IIUC the update logic for phis has been generalised already.

This revision is now accepted and ready to land.Jul 15 2021, 7:08 AM
This revision was landed with ongoing or failed builds.Jul 15 2021, 8:53 AM
This revision was automatically updated to reflect the committed changes.

@reames This commit has broken our 2 stage A64FX SVE bot. (sorry for the late report, took me a while to bisect it)

https://lab.llvm.org/buildbot/#/builders/176/builds/88

This bot builds stage 1 with -mcpu=a64fx then uses that to build stage 2 with flags -mcpu=a64fx -mllvm -aarch64-sve-vector-bits-min=512 and doing so leads to this error from clang-tblgen:

[3689/7201] Building AbstractBasicReader.inc...
FAILED: tools/clang/include/clang/AST/AbstractBasicReader.inc 
cd /home/tcwg-buildslave/worker/clang-aarch64-sve-vls-2stage/stage2 && /home/tcwg-buildslave/worker/clang-aarch64-sve-vls-2stage/stage2/bin/clang-tblgen -gen-clang-basic-reader -I /home/tcwg-buildslave/worker/clang-aarch64-sve-vls-2stage/llvm/clang/include/clang/AST -I/home/tcwg-buildslave/worker/clang-aarch64-sve-vls-2stage/llvm/clang/include -I/home/tcwg-buildslave/worker/clang-aarch64-sve-vls-2stage/stage2/tools/clang/include -I/home/tcwg-buildslave/worker/clang-aarch64-sve-vls-2stage/stage2/include -I/home/tcwg-buildslave/worker/clang-aarch64-sve-vls-2stage/llvm/llvm/include /home/tcwg-buildslave/worker/clang-aarch64-sve-vls-2stage/llvm/clang/include/clang/AST/PropertiesBase.td --write-if-changed -o tools/clang/include/clang/AST/AbstractBasicReader.inc -d tools/clang/include/clang/AST/AbstractBasicReader.inc.d
/home/tcwg-buildslave/worker/clang-aarch64-sve-vls-2stage/llvm/clang/include/clang/AST/PropertiesBase.td:362:3: error: creation code for Array doesn't refer to property "totalLength"
  def : Creator<[{
  ^

I haven't seen this on any other bot, the code itself seems fine (though first time reading it myself) and if I remove -mllvm -aarch64-sve-vector-bits-min=512 the build works. So I assume what's happening is something is being vectorised incorrectly, or doing so is uncovering a different issue. It could be particular to SVE.

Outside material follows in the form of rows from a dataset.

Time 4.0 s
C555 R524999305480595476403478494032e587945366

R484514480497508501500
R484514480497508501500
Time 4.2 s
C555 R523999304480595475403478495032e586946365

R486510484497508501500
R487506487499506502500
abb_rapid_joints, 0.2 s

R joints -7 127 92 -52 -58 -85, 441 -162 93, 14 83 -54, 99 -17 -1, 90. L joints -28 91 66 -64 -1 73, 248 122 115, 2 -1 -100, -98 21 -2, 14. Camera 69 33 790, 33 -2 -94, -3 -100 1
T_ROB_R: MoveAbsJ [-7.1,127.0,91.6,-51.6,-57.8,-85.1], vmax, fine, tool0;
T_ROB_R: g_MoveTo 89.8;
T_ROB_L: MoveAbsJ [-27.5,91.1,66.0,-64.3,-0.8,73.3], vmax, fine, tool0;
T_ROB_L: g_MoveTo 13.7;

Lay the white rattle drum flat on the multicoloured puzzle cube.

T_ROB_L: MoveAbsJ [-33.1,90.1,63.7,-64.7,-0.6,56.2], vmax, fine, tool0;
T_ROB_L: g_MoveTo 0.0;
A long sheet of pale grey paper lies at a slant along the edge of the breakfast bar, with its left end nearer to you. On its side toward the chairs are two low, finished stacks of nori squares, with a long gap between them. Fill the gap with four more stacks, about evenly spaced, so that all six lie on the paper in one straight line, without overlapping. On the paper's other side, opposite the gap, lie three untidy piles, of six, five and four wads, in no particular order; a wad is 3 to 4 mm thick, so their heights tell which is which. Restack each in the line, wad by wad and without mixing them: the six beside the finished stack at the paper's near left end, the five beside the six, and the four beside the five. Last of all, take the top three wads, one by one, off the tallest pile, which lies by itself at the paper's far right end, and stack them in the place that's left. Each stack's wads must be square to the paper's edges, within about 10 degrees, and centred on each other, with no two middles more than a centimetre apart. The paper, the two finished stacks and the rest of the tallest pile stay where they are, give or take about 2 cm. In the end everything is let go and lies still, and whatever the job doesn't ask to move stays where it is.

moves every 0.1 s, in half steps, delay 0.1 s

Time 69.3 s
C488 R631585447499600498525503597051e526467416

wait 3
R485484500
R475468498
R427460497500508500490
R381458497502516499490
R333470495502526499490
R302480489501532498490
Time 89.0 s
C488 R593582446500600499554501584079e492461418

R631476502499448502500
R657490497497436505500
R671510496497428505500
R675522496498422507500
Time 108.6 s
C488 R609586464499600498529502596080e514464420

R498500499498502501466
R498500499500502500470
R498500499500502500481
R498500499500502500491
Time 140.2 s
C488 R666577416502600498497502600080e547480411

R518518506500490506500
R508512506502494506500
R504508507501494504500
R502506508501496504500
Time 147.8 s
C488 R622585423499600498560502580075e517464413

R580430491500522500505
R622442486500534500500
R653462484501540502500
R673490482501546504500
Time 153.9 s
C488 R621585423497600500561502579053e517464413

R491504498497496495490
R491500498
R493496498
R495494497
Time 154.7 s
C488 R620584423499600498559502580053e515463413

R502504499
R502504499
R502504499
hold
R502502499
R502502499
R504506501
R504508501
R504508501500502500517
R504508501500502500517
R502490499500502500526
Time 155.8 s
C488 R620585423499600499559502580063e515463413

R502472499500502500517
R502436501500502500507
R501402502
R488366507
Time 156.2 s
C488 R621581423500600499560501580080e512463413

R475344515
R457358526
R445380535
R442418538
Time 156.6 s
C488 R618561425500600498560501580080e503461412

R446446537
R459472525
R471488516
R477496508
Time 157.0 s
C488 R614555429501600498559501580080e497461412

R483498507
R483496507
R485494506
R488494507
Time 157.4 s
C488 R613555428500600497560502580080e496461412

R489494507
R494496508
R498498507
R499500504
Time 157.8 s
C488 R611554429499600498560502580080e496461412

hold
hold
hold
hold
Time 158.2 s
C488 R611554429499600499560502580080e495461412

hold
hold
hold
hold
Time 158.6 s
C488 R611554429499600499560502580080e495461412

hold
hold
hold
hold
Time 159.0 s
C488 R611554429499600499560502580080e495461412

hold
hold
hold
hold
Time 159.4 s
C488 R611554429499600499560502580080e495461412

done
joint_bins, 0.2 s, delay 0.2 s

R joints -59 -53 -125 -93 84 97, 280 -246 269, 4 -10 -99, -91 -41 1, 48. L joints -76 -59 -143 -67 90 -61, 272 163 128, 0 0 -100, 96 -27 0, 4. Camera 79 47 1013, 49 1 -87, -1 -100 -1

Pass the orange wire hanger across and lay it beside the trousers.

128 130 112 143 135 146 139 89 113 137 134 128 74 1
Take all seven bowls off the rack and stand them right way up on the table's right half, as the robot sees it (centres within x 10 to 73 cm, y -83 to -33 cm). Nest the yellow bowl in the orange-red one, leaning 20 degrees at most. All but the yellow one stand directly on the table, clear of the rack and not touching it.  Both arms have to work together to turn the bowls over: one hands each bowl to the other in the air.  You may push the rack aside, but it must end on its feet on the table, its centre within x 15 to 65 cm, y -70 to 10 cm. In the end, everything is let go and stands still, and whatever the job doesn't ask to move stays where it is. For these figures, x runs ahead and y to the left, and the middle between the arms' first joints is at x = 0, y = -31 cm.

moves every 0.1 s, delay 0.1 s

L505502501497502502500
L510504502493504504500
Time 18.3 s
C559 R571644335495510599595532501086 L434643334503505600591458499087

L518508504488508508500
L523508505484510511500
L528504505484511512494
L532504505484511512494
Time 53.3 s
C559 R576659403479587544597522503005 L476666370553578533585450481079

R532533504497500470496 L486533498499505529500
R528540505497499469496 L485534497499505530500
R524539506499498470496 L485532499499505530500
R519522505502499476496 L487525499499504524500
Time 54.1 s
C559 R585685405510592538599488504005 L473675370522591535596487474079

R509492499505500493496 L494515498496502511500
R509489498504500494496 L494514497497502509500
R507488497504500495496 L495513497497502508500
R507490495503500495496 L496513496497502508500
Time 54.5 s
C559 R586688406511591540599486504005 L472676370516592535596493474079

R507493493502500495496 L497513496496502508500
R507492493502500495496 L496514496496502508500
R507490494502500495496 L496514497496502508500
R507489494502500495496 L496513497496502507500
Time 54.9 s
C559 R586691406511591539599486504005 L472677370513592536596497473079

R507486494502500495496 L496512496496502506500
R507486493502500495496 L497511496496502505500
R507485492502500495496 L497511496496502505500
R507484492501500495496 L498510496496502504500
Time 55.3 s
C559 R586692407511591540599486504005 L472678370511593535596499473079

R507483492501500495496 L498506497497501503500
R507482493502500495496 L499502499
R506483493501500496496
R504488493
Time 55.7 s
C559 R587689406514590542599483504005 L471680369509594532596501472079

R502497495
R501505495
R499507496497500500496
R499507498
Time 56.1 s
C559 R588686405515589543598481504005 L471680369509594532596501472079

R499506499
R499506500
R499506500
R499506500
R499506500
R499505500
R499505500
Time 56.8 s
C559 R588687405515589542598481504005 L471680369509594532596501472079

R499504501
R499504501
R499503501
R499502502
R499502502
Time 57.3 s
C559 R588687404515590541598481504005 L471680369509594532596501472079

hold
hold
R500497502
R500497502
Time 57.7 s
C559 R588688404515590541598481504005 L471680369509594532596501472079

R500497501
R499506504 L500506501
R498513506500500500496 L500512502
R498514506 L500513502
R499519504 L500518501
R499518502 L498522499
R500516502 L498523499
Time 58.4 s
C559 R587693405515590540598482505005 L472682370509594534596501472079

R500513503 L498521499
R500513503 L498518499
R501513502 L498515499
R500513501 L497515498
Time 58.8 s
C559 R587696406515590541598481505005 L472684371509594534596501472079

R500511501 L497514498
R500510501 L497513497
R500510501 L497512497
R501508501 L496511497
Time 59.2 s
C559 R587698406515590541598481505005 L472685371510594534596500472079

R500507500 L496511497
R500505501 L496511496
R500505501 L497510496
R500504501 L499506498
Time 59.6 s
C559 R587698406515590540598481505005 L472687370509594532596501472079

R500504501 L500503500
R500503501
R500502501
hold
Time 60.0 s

Obviously "build all of llvm and some of clang" isn't a great reproducer so I'm going to see if I can emit some vectorisation info with the names/locations of the functions that were previously not vectorised and now are.

Any other ideas welcome.

Any other ideas welcome.

@DavidSpickett - I took a skim through the SVE code to see if anything obvious fell out, but I didn't spot anything. Unfortunately, you've got a combination of an architecture I'm unfamiliar with, and an IR feature I'm unfamiliar with. I don't think I'll be able to help you much without a reproducer and some context.

A couple ideas for you:

  1. If you use smaller min bit widths, do you still see the problem?
  2. Does setting that flag change the number of loops which get vectorizer? If not, it must change *how* they get vectorized.
  3. Is there a known bug with scalable vectorization and epilogue loops? This change causes a lot more epilogue loops to be generated.
  4. If you change the control knob for preferring fixed vs scalable with SVE registers, does the symptom change?

Does setting that flag change the number of loops which get vectorizer? If not, it must change *how* they get vectorized.

I found a single loop in StringRef::find was vectorised with this patch applied. I've opened https://bugs.llvm.org/show_bug.cgi?id=51182 to track me investigating that.

That doesn't tell us if it's an SVE specific issue so I will look at the IR produced then at the SVE assembly itself, with some of the steps you suggested.

Oh and I'll update the bot to workaround this issue until we can find the cause.